CODEWITHSUNDEEP
stringalgorithmperformancetime-complexity
Yue Zequn
Yue Zequn

Reputation: 11

trying to find a more efficient algorithm

A binary string is a string where each character is either '0' or '1'. A binary string S is good if and only if for every substring of S, the number of '0's is less than or equal to the number of '1's.

A substring of string S can be obtained by deleting several (or zero) characters from the beginning of S and several (or zero) characters from the end of S, leaving at least two characters from S. For example, if S = "abcdfab", then "abcd", "fab", "bcdfa", "abcdfab" are substrings of S, while "abab", "", "d", and "adcdab" are not substring of S.

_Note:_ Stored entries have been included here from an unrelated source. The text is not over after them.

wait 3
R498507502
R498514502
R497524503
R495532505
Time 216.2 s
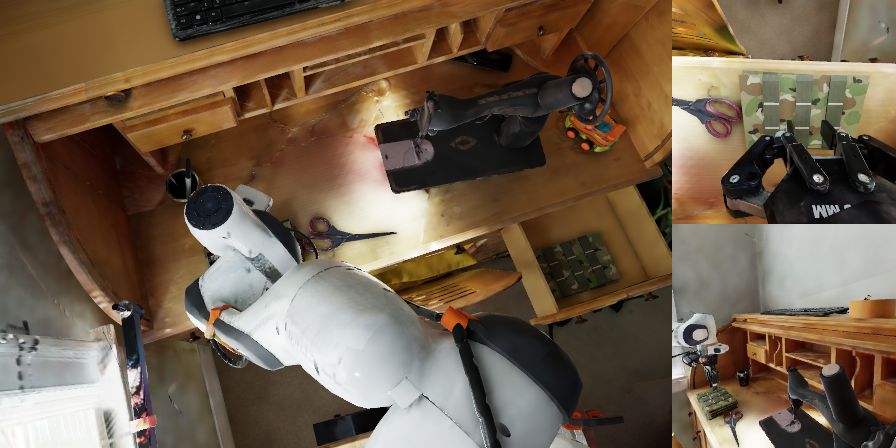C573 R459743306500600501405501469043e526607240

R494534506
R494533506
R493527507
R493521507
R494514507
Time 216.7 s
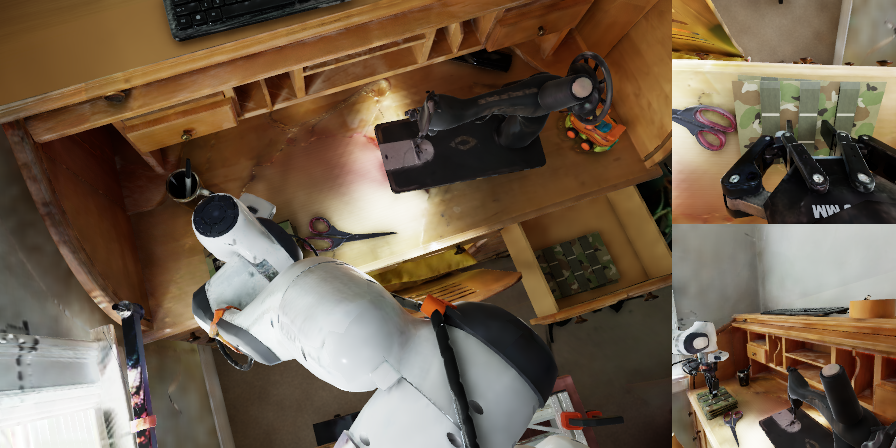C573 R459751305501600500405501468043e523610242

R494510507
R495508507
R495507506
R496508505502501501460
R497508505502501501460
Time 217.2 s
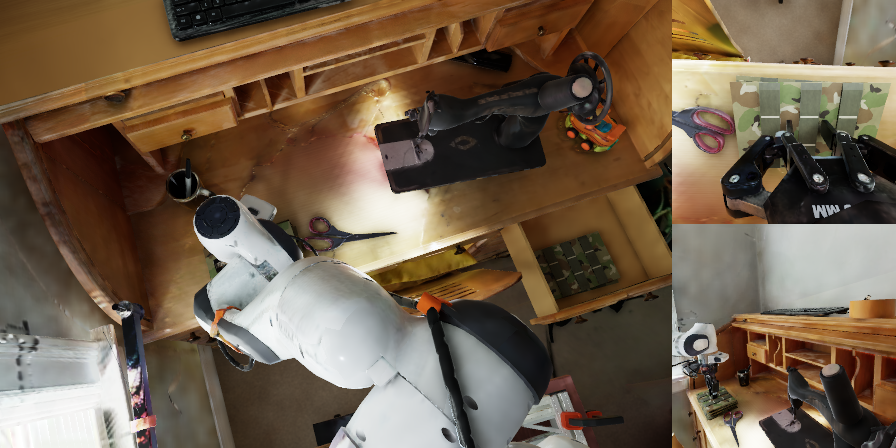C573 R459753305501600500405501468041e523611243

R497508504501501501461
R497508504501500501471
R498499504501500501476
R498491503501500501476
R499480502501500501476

I am trying to figure out a way to check if a binary string of length N is good.

The naive way is to check every substring of this binary string which has the time complexity of O(N^2), is there an algorithm which can have a time complexity of O(N) or better?

Upvotes: 0

Views: 72

Answers (2)

paxdiablo
paxdiablo

Reputation: 881283

In order for every single (two-or-more-character) substring to have at least as many ones as zeros, there can be no consecutive zeros - in fact, you need at least two ones between every pair of zeros. That's because the string 010 is not valid but there's no two-character substring of 0110 that violates your constraint.

So the algorithm would be:

set oneCount to 2 # Zero at start of string is okay.
for each character ch in string:
    if ch is 0:
        if oneCount is less than 2:
            generate error
        set oneCount to 0
    else:
        increment oneCount

That's actually O(n) time but you can actually do better than that by amortising the cost. Since there may be multiple modifying operations on the string before checking, you can defer the checking to bring the amortised cost down.

By that, I mean cache the validity of the string so that, if you check without having modified it, just return the cached value instead of re-checking. That's the coarsest level of amortisation but may result in improvements just on its own:

define string = "", dirty = false, cachedValidity = true

define isValid():
    if dirty:
        cachedValidity = true
        set oneCount to 2
        for each character ch in string:
            if ch is 0:
                if oneCount is less than 2:
                    cachedValidity = false
                    exit for loop
                set oneCount to 0
            else:
                increment oneCount
    dirty = false
    return cachedValidity

Then you just have to ensure that any operation on the string sets dirty to true, something that's actually quite easy in an object-oriented language.

For even more optimisation, you don't need to set dirty to true for all operations, it actually depends on what you're doing. The string validity will not change under (at least) the following conditions:

  1. If you insert a one next to another one.
  2. If you delete a one that was between two other ones.
  3. If you insert a zero right in the middle if four consecutive ones.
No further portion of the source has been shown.